- Sah Location in Mali
- Coordinates: 15°37′33″N 4°2′56″W﻿ / ﻿15.62583°N 4.04889°W
- Country: Mali
- Region: Mopti Region
- Cercle: Youwarou Cercle
- Commune: N'Dodjiga
- Time zone: UTC+0 (GMT)

= Sah, Mali =

Sah (or Sa) is a village and seat of the commune of N'Dodjiga in the Cercle of Youwarou in the Mopti Region of southern-central Mali. The village lies on the east (right) bank of the Bara-Issa, the smaller of the two branches of the Niger River that flow north out of Lake Débo.

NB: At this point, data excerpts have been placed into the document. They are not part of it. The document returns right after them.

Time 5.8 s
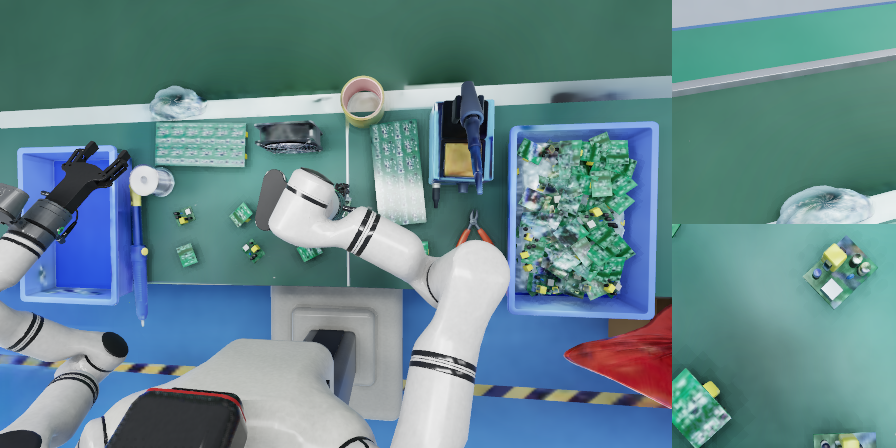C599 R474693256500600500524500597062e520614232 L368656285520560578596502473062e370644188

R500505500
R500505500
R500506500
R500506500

The French explorer, René Caillié stopped at Sah in April 1828 on his journey by boat from Djenné to Timbuktu. He was surprised at the extent of the commercial activity at what was then an important port:
There were in the port of Sa from four to five hundred persons seamen and inhabitants who gazed at the flotilla. The port was covered with bales of merchandise, ready to be shipped on board the canoes. The commercial activity appeared astonishing. There was something in the appearance of the flotilla far more interesting than I could have expected to find in the interior of Africa. The bustle on every side almost made me fancy myself in a trading port of Europe. The largest vessels belong to Moors, who carry on the principal trade of the country: they form themselves into companies and employ their canoes in conveying merchandise to Timbuctoo, where they are paid their freight in salt or cowries.

Nowadays, boats use the larger branch of the Niger River, the Issa-Ber, and the port of Sah sees very little activity.